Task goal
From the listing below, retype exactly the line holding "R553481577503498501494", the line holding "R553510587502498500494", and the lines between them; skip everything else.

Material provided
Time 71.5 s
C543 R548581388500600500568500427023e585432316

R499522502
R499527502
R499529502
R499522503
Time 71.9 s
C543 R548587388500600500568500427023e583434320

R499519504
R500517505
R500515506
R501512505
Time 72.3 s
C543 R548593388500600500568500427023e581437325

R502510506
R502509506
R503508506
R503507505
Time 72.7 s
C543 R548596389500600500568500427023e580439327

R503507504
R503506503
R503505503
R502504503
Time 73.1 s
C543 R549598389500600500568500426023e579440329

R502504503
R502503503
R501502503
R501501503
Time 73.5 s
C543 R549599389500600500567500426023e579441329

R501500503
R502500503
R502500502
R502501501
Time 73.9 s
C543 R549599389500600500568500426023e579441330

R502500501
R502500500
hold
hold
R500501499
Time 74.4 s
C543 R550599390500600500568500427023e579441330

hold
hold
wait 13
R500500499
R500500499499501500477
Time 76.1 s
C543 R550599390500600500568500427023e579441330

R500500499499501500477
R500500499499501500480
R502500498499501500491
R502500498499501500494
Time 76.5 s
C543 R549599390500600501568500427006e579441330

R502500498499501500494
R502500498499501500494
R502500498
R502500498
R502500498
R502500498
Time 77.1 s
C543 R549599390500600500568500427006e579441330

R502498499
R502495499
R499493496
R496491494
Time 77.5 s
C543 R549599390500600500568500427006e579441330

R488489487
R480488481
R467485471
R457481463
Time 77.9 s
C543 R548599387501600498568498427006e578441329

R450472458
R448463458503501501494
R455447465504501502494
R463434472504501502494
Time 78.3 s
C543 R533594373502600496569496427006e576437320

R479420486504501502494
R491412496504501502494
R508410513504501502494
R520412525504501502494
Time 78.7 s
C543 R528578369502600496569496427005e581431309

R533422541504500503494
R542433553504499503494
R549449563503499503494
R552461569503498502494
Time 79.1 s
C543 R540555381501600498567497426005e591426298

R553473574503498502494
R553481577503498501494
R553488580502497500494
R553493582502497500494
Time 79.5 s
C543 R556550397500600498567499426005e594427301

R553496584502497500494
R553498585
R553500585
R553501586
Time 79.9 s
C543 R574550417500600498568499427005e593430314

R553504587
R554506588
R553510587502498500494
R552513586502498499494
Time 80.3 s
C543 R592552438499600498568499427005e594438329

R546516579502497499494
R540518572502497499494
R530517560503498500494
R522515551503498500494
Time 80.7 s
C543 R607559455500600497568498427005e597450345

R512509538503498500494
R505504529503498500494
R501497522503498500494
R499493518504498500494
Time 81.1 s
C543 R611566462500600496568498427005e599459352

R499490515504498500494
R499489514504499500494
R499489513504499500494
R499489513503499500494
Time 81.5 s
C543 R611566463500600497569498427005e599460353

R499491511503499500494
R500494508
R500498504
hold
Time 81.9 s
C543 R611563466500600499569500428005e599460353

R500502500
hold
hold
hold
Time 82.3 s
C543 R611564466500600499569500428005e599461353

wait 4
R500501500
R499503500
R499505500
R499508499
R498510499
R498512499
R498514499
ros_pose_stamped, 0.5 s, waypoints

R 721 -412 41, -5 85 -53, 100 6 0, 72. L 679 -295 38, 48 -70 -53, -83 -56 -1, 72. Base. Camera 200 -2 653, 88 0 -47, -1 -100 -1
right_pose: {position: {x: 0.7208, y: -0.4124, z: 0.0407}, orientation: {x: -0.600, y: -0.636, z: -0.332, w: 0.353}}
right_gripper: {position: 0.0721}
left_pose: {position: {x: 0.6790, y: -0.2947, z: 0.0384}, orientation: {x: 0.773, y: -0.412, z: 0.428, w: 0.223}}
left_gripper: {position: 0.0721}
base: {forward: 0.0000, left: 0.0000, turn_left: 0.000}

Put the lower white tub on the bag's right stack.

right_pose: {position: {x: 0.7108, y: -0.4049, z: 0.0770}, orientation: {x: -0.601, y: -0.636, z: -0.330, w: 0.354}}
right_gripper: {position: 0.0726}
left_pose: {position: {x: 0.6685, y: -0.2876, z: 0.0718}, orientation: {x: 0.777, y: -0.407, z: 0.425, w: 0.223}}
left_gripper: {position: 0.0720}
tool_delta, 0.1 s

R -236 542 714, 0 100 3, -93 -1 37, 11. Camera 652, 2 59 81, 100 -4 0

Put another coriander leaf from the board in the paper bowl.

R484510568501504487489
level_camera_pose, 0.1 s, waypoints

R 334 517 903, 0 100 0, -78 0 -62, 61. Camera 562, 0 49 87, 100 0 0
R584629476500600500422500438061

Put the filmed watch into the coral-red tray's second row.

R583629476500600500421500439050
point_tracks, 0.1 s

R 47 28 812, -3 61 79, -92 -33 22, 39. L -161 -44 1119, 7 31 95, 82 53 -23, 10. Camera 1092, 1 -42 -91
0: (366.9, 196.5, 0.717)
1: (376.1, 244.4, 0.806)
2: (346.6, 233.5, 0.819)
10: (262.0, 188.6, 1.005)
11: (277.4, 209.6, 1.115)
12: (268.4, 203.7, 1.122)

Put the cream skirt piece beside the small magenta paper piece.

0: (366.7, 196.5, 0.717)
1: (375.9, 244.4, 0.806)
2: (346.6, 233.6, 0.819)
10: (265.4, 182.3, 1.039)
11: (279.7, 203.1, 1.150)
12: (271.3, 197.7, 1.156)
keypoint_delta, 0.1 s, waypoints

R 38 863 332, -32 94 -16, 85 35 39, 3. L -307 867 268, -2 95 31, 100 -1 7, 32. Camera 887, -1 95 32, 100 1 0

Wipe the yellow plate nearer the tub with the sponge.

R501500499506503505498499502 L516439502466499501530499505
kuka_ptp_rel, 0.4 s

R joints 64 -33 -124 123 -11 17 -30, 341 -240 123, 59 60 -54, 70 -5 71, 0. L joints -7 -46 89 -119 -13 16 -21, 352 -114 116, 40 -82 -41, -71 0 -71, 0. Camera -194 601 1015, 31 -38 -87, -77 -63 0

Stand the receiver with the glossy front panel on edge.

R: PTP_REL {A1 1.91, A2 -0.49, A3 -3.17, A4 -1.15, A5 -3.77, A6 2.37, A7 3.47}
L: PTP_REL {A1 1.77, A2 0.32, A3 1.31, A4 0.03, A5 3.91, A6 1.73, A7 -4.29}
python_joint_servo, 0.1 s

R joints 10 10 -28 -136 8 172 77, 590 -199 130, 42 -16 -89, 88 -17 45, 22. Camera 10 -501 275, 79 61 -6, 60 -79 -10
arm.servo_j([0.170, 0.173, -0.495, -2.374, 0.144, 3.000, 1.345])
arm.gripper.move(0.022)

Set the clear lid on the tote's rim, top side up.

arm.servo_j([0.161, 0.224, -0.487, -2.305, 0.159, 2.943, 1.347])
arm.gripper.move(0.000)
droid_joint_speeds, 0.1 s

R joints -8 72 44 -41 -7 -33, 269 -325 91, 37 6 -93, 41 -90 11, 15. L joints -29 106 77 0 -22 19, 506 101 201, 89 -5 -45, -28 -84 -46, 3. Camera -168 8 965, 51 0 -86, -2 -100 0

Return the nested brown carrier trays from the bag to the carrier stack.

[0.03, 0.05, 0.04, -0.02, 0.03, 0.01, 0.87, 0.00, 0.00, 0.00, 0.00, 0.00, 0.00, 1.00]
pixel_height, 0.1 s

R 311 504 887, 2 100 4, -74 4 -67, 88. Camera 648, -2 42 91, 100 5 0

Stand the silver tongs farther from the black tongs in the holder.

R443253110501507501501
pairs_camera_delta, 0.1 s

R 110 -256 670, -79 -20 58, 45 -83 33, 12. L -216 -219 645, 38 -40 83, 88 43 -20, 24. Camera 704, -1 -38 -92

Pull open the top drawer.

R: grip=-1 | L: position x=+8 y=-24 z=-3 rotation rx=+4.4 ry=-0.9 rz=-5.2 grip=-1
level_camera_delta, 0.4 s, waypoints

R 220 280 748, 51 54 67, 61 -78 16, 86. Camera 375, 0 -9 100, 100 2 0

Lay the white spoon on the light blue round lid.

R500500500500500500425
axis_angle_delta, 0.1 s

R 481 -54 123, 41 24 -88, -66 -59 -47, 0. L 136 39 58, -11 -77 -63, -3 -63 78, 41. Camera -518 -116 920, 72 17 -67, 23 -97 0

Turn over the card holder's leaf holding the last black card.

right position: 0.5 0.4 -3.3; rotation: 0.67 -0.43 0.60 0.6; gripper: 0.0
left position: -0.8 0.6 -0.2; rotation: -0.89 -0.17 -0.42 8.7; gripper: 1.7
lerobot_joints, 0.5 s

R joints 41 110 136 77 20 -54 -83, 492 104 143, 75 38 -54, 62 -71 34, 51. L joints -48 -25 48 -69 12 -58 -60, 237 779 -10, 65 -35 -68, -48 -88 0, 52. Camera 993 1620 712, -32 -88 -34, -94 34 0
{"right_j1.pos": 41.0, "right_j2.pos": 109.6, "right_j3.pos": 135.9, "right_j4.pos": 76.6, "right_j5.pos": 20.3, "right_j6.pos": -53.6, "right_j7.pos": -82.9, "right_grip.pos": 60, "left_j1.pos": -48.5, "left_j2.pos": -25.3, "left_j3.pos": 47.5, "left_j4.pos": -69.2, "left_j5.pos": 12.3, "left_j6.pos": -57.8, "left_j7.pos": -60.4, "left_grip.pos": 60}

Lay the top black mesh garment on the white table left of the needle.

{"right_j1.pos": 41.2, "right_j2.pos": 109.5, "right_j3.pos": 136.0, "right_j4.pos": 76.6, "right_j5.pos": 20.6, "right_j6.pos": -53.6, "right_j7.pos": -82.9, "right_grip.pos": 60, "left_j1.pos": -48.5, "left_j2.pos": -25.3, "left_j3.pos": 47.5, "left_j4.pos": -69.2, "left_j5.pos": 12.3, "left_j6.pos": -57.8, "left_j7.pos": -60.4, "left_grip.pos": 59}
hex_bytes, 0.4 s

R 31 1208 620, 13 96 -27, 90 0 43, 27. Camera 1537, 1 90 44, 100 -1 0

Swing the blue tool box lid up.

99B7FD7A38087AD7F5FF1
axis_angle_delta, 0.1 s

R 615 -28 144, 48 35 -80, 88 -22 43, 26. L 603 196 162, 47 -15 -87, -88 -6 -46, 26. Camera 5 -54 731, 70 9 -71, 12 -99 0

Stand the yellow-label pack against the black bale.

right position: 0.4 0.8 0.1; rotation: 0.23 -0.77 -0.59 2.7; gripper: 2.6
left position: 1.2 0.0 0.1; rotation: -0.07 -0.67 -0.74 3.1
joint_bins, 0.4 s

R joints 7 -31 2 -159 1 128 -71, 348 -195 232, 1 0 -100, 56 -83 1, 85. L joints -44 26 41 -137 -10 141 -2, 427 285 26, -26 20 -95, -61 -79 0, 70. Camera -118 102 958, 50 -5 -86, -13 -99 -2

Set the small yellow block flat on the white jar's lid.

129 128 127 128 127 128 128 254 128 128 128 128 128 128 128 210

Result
R553481577503498501494
R553488580502497500494
R553493582502497500494
Time 79.5 s
C543 R556550397500600498567499426005e594427301

R553496584502497500494
R553498585
R553500585
R553501586
Time 79.9 s
C543 R574550417500600498568499427005e593430314

R553504587
R554506588
R553510587502498500494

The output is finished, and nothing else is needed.